Все, что я тебе принесла,

И то, что ты сказал мне тогда,

Когда эту борозду

На лик твой нанесла.


Когда Александр Осипович написал мне однажды: «У меня с Хеллой самый настоящий роман», я не перевела это на язык конкретных понятий. Но теперь, когда вникла в Хеллины листки, поразилась, в какой смертной зависимости она существует от Александра Осиповича.

За экзотической внешностью, за ее древней красотой изнемогала мятежная и бурная женщина. Она жила импульсами, взлетала, срывалась. То бывала крайне возбужденной, не замечавшей никого вокруг, а то пребывала в тяжелом, угнетенном состоянии. Причины для этого были веские: Хелла доживала последние дни своего срока. На родину, в Чехословакию, ей возвратиться никто бы не дал. «Коминтерновской Москвы» не существовало, все «коминтерновские друзья» были ликвидированы в 1937 году. Никакой душевной и духовной опоры, кроме Александра Осиповича, она не имела.

К счастью, в это же время освобождался наш друг китаец Цю Дзиныпань, работавший ранее в коллективе Тамары Цулукидзе. Приняв своеобразное решение уехать после освобождения не к центру или к югу страны, а еще дальше на север, он списался с усть-куломским театром, который нуждался в художнике, перетащил туда своего друга Джан Бао и добился приглашения Хеллы в качестве костюмерши. Хелла согласилась и, освободившись, уехала к ним в Усть-Кулом.

В Ракпасе много времени с нами проводил и Борис. Позвал нас с Колей к себе в мастерскую, где стояли подрамники с натянутыми холстами, висели его картины. Он рисовал без устали, выполнял официальные и личные заказы начальства.

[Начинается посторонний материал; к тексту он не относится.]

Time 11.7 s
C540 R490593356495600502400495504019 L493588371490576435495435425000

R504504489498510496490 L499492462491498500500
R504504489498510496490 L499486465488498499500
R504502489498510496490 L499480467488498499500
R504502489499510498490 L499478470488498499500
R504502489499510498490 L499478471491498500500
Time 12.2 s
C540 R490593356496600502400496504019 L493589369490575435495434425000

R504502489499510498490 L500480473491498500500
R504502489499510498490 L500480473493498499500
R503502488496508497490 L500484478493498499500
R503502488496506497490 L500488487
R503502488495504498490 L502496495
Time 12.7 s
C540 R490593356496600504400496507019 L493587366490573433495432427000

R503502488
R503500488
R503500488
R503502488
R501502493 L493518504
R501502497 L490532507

Письма его были бравурны. В них проступала своеобразная, незнакомая мне еще индивидуальность:

«Я не боюсь своей юности, хочу сделать ее стабильной, разделить с моим человеком и в полночь нового, 2000 года умереть с бокалом в руке, с улыбкой в морщинах и умной наглостью в сердце… — писал он. — Очень хорошо все на свете, Зорюшка! Попробуйте заявить, что нет!.. Жаден к каждому новому утру и, какое бы оно ни было, от чистого золотисто-тихого до изгаженного оруще-порочного, с просторными прозрачными ветрами или замечательно черными ямами, обнимаю его в чувственном и в головном наслаждении. В каждом завтра — клад кладов, и как бы ни случался иной раз страшен в кажущемся бесплодии материал ежедневного, мастер способен преодолеть его, обнажив бездну удивительных форм..»

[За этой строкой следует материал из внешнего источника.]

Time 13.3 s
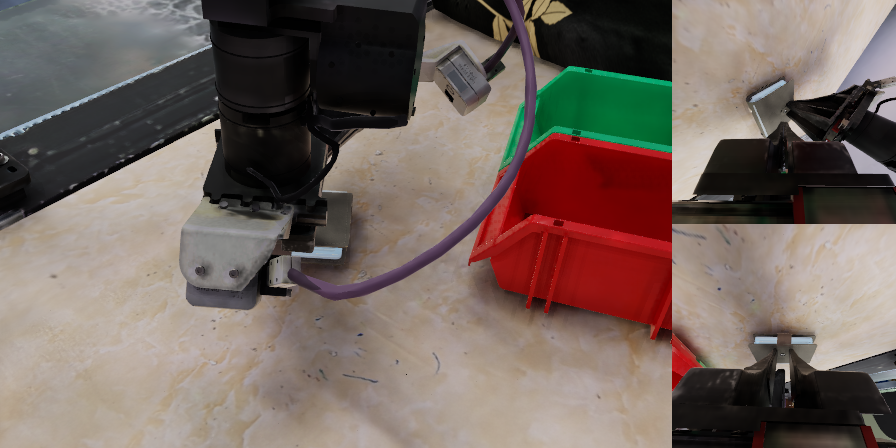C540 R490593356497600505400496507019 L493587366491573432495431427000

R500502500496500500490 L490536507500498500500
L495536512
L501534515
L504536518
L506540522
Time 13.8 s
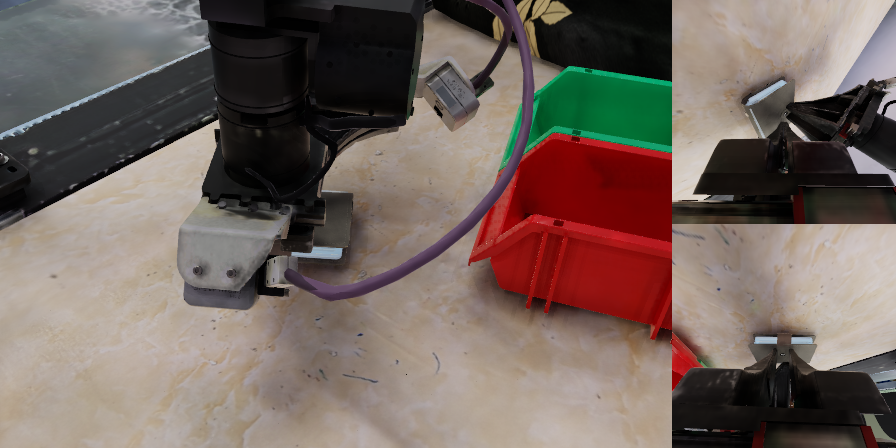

Провожая нас, держась за борт грузовой машины, он встал на колесо, подтянулся и сказал: «Коля, ты должен знать: я люблю Зорюшку». Коля заботливо натянул мне на плечи брезентовую покрышку, чтобы укрыть от ветра, и, усевшись рядом, крепко обнял. Сердце мое зашлось от благодарности за высокую и непререкаемую веру в меня и в «наше».

Впереди опять были дальние дороги, но, Боже, как мне было хорошо! Не страшен ни холод, ни ветер. Мы были вместе с Колей.

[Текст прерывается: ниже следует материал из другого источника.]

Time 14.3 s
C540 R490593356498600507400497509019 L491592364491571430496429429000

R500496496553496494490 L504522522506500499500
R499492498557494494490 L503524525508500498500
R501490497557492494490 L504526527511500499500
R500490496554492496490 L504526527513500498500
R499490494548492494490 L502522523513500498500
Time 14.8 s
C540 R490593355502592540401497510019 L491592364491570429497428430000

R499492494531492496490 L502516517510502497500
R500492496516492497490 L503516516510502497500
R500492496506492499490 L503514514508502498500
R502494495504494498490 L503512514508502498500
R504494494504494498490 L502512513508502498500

В поездке мы чувствовали себя лучше, чем в Княж-Погосте. Особенно в летнюю пору и если попадался «нескандальный» конвоир. Есть мы, тайга, тундра, дороги, которые доведут меня до сына, а позже нас с Колюшкой до воли.

Дверь теплушки откатывали в сторону. Свесив наружу ноги, мы усаживались на пол вагона. Мерно стучали колеса. Хвойно-лиственные полосы леса дарили глазу отдых. С товарной скорости на зеленом мху можно было разглядеть красную и черную спелость. В пункте назначения паровоз, поманеврировав, сталкивал наши вагоны по заржавленным, заросшим травой рельсам в тупик, и мы тонули в тишине необжитого полустанка. После концертов в ожидании, когда нас прицепят к проходящему составу, разжигали костер, подкидывали сучья. Пламя дымно и шумно рвалось к небу. Из леса тянуло холодом, сыростью. Наползал слоями туман.

Мимо проносились пассажирские поезда. Стоя у насыпи, запрокинув головы, мы с Колей смотрели, как яркий электрический свет рассекал тьму. Оранжевые колпачки настольных ламп в спальных вагонах, протрассировав, уносились поездами дальше, к Москве. Земля долго дрожала. В несоизмеримости судеб вершителей наших жизней, пребывавших в уюте экспресса, безумной «корягой», погибавшей в лесу, нами, дрогнувшими у насыпи в ожидании «телячьих» вагонов, — была неумолимая печаль без начала и конца.


В Княж-Погосте нас обычно застигали приказы, инструкции, постановления о тех или иных ограничениях. Лагерь не терпел стабильности и успокоения. Где-то внутри системы, совсем вблизи, существовал идеолог передвижек и постоянного устрашения.

Еще до выезда на трассу вышел приказ: всех женщин с ЦОЛПа перевести жить на сельхозколонну, находившуюся в трех километрах от основной базы. На ЦОЛПе мы проводили весь день, ночевать отводили туда. Готовить теперь приходилось мужчинам, поскольку мы получали сухой паек, а плиты на новом месте не было.

В то утро Колюшка встретил меня как обычно. Усадил завтракать. И только после этого сказал:

— Обещай, что отнесешься спокойно к тому, что я расскажу.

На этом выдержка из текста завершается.